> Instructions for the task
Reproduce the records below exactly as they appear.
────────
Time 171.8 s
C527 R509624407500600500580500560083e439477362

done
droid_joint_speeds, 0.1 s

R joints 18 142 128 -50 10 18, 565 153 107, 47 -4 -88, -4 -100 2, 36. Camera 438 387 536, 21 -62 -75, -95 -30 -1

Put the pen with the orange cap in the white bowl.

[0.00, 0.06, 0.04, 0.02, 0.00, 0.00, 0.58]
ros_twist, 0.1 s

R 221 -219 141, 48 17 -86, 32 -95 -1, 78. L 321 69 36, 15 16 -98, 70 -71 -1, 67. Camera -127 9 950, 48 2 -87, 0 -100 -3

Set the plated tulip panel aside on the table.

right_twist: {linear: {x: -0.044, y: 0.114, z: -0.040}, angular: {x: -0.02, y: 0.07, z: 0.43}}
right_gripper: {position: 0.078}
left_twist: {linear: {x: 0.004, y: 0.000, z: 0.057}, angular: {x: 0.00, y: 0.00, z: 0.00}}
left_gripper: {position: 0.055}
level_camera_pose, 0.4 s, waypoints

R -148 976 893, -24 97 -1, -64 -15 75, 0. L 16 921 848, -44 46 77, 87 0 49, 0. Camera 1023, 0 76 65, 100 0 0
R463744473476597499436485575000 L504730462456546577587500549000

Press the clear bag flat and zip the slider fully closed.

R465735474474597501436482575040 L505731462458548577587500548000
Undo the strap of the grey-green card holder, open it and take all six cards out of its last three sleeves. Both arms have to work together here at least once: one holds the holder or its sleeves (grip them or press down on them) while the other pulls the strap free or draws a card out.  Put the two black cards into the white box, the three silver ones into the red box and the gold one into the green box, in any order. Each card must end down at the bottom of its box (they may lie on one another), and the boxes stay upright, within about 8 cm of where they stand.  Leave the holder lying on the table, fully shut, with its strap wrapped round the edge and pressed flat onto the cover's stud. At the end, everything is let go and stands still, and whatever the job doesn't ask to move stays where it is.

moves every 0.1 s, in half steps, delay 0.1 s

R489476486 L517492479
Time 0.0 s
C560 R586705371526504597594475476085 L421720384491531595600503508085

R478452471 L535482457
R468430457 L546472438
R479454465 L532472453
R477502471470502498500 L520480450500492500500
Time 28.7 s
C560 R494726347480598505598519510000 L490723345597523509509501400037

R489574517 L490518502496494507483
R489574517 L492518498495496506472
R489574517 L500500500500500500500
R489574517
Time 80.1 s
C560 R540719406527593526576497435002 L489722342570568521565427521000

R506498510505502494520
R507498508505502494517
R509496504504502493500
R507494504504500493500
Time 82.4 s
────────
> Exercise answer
Time 171.8 s
C527 R509624407500600500580500560083e439477362

done
droid_joint_speeds, 0.1 s

R joints 18 142 128 -50 10 18, 565 153 107, 47 -4 -88, -4 -100 2, 36. Camera 438 387 536, 21 -62 -75, -95 -30 -1

Put the pen with the orange cap in the white bowl.

[0.00, 0.06, 0.04, 0.02, 0.00, 0.00, 0.58]
ros_twist, 0.1 s

R 221 -219 141, 48 17 -86, 32 -95 -1, 78. L 321 69 36, 15 16 -98, 70 -71 -1, 67. Camera -127 9 950, 48 2 -87, 0 -100 -3

Set the plated tulip panel aside on the table.

right_twist: {linear: {x: -0.044, y: 0.114, z: -0.040}, angular: {x: -0.02, y: 0.07, z: 0.43}}
right_gripper: {position: 0.078}
left_twist: {linear: {x: 0.004, y: 0.000, z: 0.057}, angular: {x: 0.00, y: 0.00, z: 0.00}}
left_gripper: {position: 0.055}
level_camera_pose, 0.4 s, waypoints

R -148 976 893, -24 97 -1, -64 -15 75, 0. L 16 921 848, -44 46 77, 87 0 49, 0. Camera 1023, 0 76 65, 100 0 0
R463744473476597499436485575000 L504730462456546577587500549000

Press the clear bag flat and zip the slider fully closed.

R465735474474597501436482575040 L505731462458548577587500548000
Undo the strap of the grey-green card holder, open it and take all six cards out of its last three sleeves. Both arms have to work together here at least once: one holds the holder or its sleeves (grip them or press down on them) while the other pulls the strap free or draws a card out.  Put the two black cards into the white box, the three silver ones into the red box and the gold one into the green box, in any order. Each card must end down at the bottom of its box (they may lie on one another), and the boxes stay upright, within about 8 cm of where they stand.  Leave the holder lying on the table, fully shut, with its strap wrapped round the edge and pressed flat onto the cover's stud. At the end, everything is let go and stands still, and whatever the job doesn't ask to move stays where it is.

moves every 0.1 s, in half steps, delay 0.1 s

R489476486 L517492479
Time 0.0 s
C560 R586705371526504597594475476085 L421720384491531595600503508085

R478452471 L535482457
R468430457 L546472438
R479454465 L532472453
R477502471470502498500 L520480450500492500500
Time 28.7 s
C560 R494726347480598505598519510000 L490723345597523509509501400037

R489574517 L490518502496494507483
R489574517 L492518498495496506472
R489574517 L500500500500500500500
R489574517
Time 80.1 s
C560 R540719406527593526576497435002 L489722342570568521565427521000

R506498510505502494520
R507498508505502494517
R509496504504502493500
R507494504504500493500
Time 82.4 s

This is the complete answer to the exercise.